Al momento del ravvedimento, la sanzione per l'infedele dichiarazione (più grave) assorbe quindi quella per l'omesso versamento, ma non quelle per le violazioni “prodromiche” che vanno autonomamente tenute in considerazione, non diversamente da quanto farebbe l'Ufficio, in ambito accertativo, applicando, tuttavia, il cumulo giuridico di cui all'articolo 12 del decreto legislativo 18 dicembre 1997, n. 472, escluso in sede di ravvedimento (cfr. la circolare n. 180/E del 1998, in commento all'articolo 13 del d.lgs. n. 472 del 1997).Alla luce di tali premesse, l'interpretazione proposta nel quesito non può essere condivisa.Al riguardo, infatti, è necessario tener conto del momento in cui viene posto in essere il ravvedimento operoso e delle violazioni commesse a quel momento.

Così, se il ravvedimento avviene in corso d'anno, per sanare omessi versamenti periodici – legati, nell'esempio proposto, alle liquidazioni IVA che seguono ad omesse fatturazioni – le violazioni da ravvedere (nel caso anche a seguito delle comunicazioni previste dall'articolo 1, commi 634 e ss. della legge 23 dicembre 2014, n. 190) sono sia quella dell'articolo 6 del d.lgs. n. 471 del 1997, sia quella del successivo articolo 13 del medesimo decreto.

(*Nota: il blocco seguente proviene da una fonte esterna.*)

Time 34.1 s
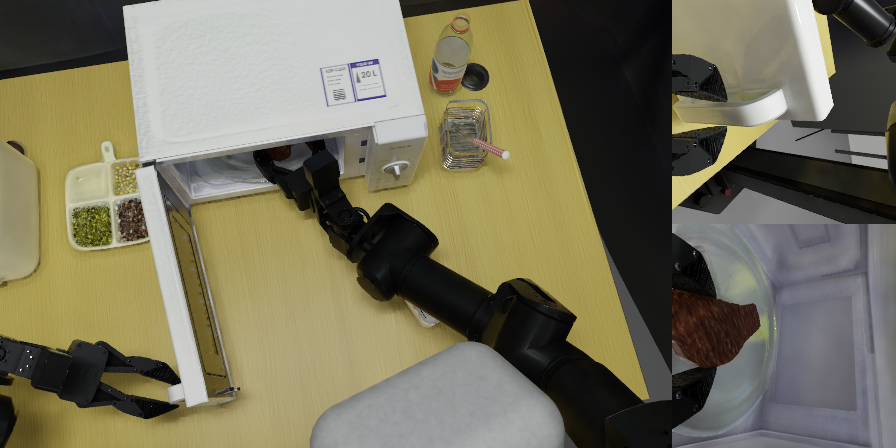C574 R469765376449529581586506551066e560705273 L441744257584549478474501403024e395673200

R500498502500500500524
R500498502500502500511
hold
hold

Qualora il ravvedimento avvenga dopo la presentazione della infedele dichiarazione, vale quanto detto nella richiamata circolare n. 42/E del 2016.

Si rinvia, con specifico riferimento alle liquidazioni periodiche IVA, ai chiarimenti già resi con la risoluzione 28 luglio 2017, n. 104/E.

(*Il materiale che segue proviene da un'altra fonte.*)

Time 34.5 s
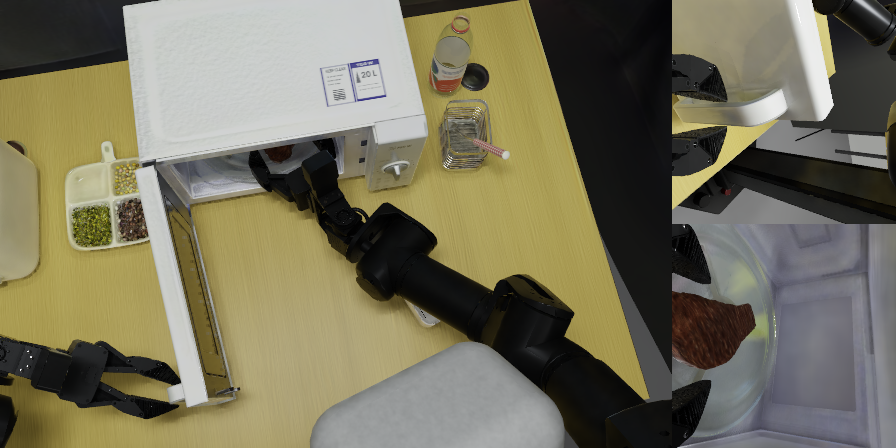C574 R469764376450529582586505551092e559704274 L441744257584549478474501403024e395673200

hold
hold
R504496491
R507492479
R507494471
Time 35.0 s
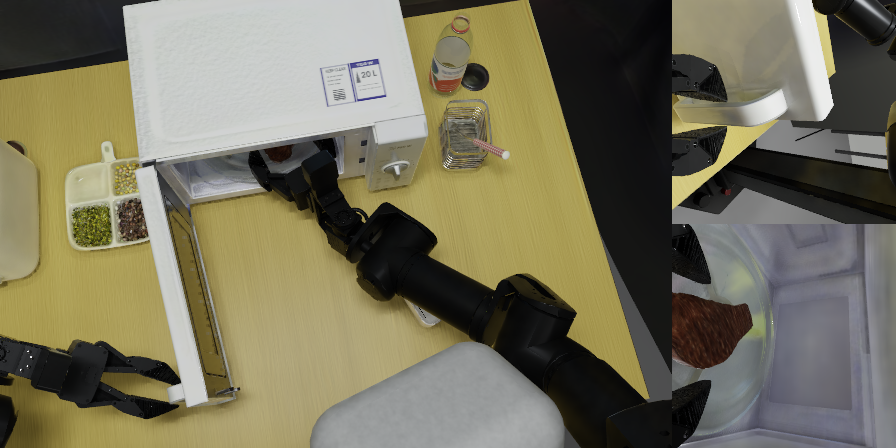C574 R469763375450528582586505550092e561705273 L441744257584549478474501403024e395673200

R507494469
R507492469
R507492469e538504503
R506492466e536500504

Ravvedimento e integrativa

Risulta ritrattabile successivamente, a favore del contribuente, la dichiarazione integrativa conseguente a un ravvedimento operoso?

Ai sensi dell'articolo 2, comma 8, del decreto del Presidente della Repubblica 22 luglio 1998, n. 322, «Salva l’applicazione delle sanzioni e ferma restando l’applicazione dell’articolo 13 del decreto legislativo 18 dicembre 1997, n. 472, le dichiarazioni dei redditi, dell’imposta regionale sulle attività produttive e dei sostituti d’imposta possono essere integrate per correggere errori od omissioni, compresi quelli che abbiano determinato l’indicazione di un maggiore o di un minore imponibile o, comunque, di un maggiore o di un minore debito d’imposta ovvero di un maggiore o di un minore credito, mediante successiva dichiarazione da presentare, secondo le disposizioni di cui all’articolo 3, utilizzando modelli conformi a quelli approvati per il periodo d’imposta cui si riferisce la dichiarazione, non oltre i termini stabiliti dall’articolo 43 del decreto del Presidente della Repubblica 29 settembre 1973, n. 600».

Analoga previsione è contenuta in tema di IVA nel successivo articolo 8, comma 6-bis, del medesimo D.P.R.

A tali norme si affianca quella di cui all'articolo 1, comma 640, della legge 23 dicembre 2014 n. 190, a mente della quale: «Nelle ipotesi di presentazione di dichiarazione integrativa […] b) i termini per l’accertamento di cui agli articoli 43 del decreto del Presidente della Repubblica 29 settembre 1973, n. 600, e successive modificazioni, e 57 del decreto del Presidente della Repubblica 26 ottobre 1972, n. 633, e successive modificazioni, decorrono dalla presentazione della dichiarazione integrativa, limitatamente ai soli elementi oggetto dell’integrazione; […]».

Dalle previsioni richiamate emerge come l'integrazione riguardi la dichiarazione originariamente presentata e non altre “ravvedute”. Ciò fermi restando i limiti generali all'emendabilità delle dichiarazioni.